For investors, a powerful year-end rally in the stock market, along with nice gains for the year, are certainly making this New Year’s Day a happier occasion. The major stock market averages closed out last year with an impressive nine-week winning streak – the longest weekly win streak for the benchmark Standard & Poor’s 500 Index since 2004. For 2023 in total, the Dow Jones Industrial Average rose 13.7% to 37,689 – the NASDAQ Composite surged 43.4% to 15,011 – while the S&P 500 jumped 24.2% to 4,770. The year was dominated by a couple macro issues along with many market moving events/issues.
Primary themes determining market movement last year included perpetual worries over a recession which never came, along with focus on Federal Reserve monetary policy. The market spent most of the year predicting/fretting an economic recession was imminent, while at the same time dealing with multiple interest rate hikes by the Federal Reserve. Consensus opinion shifted late in the year, with belief increasing we would avoid a recession. This aligned with the highly anticipated Fed-pivot – with strong indications the Fed was not only done raising interest rates but would in fact begin cutting rates.
With forecasts of upcoming interest rate cuts by the Federal Reserve, along with other market forces, the yield on the 10-year Treasury declined from a 16-year high of over 5% earlier in the year, to close Friday just below 3.9%. As higher interest rates provide competition and act as a headwind to stock prices, the recent drop in yields has been fuel for the stock market rally. We consider the two factors of current and upcoming lower interest rates/rate cuts, along with overall belief the U.S. will avoid a recession, as the primary drivers behind the strong year-end rally and yearly gains in the stock market.
Looking back at some other notable events of 2023, the financial markets digested turmoil in the banking system (with some regional banks collapsing), fiscal drama out of Washington, geopolitical conflict and energy supply concerns from the Russia-Ukraine and Israel-Hamas wars, along with a boom in Artificial Intelligence stocks led by the Magnificent Seven. Stock market gains were concentrated in seven Wall Street favorites – Apple, Alphabet, Amazon, Microsoft, Meta, Tesla and Nvidia. The rally broadened out late in the year with more stocks and other sectors joining the party…..
The Dow Jones Industrial Average hit a series of record highs in December, and small caps came roaring back from a long period of underperformance.
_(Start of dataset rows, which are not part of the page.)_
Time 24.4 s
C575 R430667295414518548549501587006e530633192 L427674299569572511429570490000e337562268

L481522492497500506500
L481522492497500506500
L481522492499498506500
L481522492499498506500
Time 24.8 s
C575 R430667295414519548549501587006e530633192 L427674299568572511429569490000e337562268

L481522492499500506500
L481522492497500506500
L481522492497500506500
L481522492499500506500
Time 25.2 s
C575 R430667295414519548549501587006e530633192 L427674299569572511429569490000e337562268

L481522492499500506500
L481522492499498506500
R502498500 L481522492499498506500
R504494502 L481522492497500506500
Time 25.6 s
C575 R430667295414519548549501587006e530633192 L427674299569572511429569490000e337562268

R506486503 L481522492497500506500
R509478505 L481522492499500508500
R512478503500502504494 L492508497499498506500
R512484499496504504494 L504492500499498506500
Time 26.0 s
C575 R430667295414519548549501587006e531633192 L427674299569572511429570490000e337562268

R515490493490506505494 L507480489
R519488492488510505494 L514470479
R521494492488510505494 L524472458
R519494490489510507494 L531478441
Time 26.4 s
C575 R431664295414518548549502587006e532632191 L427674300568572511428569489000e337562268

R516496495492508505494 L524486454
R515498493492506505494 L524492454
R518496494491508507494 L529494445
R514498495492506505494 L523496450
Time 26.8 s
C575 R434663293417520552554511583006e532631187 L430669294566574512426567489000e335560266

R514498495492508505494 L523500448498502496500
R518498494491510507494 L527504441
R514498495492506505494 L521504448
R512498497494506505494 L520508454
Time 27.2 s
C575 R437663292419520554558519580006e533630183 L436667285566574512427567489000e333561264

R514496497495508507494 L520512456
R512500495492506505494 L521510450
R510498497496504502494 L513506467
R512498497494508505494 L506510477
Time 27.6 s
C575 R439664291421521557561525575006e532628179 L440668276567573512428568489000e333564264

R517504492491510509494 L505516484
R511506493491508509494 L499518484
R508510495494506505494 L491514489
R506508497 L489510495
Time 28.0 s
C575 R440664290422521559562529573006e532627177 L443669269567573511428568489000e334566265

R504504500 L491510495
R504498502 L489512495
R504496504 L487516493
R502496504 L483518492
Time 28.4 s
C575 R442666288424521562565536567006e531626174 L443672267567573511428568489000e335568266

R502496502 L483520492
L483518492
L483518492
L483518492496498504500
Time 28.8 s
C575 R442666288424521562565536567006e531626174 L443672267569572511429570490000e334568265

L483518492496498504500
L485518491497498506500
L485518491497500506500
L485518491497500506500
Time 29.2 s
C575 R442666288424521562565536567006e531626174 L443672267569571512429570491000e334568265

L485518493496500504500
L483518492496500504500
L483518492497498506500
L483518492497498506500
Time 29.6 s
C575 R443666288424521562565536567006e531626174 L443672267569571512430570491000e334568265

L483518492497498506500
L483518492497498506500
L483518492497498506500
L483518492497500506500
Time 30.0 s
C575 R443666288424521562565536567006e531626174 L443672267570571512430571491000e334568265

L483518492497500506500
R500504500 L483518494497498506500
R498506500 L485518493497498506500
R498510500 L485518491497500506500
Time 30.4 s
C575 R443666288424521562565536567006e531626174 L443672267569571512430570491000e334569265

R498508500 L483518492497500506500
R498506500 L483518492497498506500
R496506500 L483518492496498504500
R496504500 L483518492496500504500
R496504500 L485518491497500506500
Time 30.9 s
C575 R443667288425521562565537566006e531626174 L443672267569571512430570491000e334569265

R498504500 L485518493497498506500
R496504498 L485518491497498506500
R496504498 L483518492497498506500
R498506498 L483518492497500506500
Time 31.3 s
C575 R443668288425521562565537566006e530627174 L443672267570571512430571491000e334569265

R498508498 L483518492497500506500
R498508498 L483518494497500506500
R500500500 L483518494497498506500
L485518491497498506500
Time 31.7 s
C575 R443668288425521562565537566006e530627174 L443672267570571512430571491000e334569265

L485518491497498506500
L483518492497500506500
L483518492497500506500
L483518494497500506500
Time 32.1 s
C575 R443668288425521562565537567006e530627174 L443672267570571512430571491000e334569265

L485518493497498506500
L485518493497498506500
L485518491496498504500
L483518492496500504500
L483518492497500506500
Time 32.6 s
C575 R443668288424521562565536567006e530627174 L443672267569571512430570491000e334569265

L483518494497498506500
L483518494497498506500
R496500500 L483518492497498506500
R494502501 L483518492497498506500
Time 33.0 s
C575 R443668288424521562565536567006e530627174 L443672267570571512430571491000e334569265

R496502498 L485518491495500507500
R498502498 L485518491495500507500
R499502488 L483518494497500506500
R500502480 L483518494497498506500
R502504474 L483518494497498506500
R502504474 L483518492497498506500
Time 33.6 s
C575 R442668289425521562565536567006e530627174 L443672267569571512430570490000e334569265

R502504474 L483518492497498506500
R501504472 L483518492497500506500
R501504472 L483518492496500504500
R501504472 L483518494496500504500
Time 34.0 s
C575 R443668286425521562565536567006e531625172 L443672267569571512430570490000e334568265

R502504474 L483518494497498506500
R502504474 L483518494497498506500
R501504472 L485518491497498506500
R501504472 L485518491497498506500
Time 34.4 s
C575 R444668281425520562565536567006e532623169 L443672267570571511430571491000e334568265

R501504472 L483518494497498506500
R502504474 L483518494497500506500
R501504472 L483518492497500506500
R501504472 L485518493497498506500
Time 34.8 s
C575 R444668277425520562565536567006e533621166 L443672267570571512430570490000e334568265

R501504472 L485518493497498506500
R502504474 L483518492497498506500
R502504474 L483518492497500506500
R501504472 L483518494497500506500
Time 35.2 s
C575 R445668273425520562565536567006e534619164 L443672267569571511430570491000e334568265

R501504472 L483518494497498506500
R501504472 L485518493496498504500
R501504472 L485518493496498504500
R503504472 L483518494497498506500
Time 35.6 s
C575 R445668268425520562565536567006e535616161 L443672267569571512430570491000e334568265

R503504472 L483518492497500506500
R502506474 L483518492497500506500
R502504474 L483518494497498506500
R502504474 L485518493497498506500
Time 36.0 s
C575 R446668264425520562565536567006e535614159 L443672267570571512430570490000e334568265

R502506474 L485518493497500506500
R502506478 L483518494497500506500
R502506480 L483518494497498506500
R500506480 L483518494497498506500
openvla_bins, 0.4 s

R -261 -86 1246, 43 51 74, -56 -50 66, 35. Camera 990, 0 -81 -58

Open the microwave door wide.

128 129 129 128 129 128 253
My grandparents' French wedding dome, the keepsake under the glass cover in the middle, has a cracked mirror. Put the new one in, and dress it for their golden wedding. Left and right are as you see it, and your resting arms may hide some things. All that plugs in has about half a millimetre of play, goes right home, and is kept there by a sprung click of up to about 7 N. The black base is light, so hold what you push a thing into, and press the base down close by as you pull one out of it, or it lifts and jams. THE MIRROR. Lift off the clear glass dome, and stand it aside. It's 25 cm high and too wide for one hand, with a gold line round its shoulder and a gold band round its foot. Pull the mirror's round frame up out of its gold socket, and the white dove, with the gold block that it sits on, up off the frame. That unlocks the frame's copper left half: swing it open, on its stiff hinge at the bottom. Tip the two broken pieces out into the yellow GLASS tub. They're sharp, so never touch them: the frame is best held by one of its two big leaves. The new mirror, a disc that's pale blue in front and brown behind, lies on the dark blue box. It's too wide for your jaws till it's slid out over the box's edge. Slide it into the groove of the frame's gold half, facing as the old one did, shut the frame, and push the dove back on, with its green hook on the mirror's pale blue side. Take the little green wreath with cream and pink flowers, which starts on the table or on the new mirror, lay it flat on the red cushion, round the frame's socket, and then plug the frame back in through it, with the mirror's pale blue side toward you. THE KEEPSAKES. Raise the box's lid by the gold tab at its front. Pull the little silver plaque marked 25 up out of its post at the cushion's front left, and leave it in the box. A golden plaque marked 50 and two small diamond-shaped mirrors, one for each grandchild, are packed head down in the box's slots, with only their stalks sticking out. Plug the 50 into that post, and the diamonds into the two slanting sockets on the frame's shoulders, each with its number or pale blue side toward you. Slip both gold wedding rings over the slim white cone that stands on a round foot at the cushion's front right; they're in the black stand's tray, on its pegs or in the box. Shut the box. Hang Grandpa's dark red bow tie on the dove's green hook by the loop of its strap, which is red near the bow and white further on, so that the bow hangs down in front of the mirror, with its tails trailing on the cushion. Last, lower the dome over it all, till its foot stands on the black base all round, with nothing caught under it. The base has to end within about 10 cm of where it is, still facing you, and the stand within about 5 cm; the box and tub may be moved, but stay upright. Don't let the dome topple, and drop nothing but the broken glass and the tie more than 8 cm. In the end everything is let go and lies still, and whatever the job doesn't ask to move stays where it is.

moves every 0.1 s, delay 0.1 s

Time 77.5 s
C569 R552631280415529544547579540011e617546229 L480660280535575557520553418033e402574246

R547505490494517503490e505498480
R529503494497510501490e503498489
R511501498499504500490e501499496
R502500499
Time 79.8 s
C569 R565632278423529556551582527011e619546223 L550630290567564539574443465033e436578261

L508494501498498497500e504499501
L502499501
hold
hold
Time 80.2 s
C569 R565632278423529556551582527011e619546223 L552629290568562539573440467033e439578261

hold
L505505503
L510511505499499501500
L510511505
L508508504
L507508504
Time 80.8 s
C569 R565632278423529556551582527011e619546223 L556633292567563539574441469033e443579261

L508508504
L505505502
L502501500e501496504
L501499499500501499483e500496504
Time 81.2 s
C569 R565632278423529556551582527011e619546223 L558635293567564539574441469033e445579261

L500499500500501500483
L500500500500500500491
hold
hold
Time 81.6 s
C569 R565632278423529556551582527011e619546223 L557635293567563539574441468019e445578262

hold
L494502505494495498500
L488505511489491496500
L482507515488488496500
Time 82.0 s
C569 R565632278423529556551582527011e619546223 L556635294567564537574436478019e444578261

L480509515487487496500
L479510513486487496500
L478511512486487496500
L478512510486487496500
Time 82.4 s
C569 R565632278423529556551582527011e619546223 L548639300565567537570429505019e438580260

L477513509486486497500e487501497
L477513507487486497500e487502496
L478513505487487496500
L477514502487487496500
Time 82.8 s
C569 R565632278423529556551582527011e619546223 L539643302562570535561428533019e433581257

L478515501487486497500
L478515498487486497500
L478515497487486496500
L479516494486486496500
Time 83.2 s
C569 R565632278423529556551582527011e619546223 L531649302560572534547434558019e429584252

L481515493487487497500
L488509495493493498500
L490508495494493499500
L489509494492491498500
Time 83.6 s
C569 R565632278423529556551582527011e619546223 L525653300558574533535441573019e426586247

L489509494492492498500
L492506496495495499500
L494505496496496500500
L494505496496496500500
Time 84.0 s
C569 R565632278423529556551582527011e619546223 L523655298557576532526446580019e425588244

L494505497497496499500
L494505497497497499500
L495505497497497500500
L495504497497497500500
The Russell 2000 (a small-cap U.S. stock index) bounced back from earlier year-to-date losses and ended the year with a gain 15%. The market clearly has momentum heading into the new year, and Bulls are hoping the trend is your friend.
Along with positive momentum, the new year kicks off this week highlighted by the Jobs Report. Expectations are the U.S. Department of Labor will report the economy added 155,000 jobs last month and the unemployment rate ticked up a notch to 3.8%. Next week, believe it or not, it’s already the start of another earnings season. Investors generally expect much stronger profit growth in 2024 compared to the muted growth in 2023. Also in the mix this month, is the Federal Reserve policy meeting.
Probabilities are nearly 85% the Federal Reserve will keep interest rates unchanged at this month’s meeting, according to the CME FedWatch Tool. Further out this year, however, market expectations for those highly anticipated Fed rate cuts really ramp up. We expect Federal Reserve interest rate policy to be critically important to the markets again this year. The stock market will likely be disappointed if it does not get the interest rate cuts it is forecasting. Keep in mind though, over the long haul, earnings and earnings growth are the ultimate drivers of the stock market – so during this long holiday weekend, we are gearing up the most for earnings season!
We wish you a Happy, Healthy & Prosperous New Year!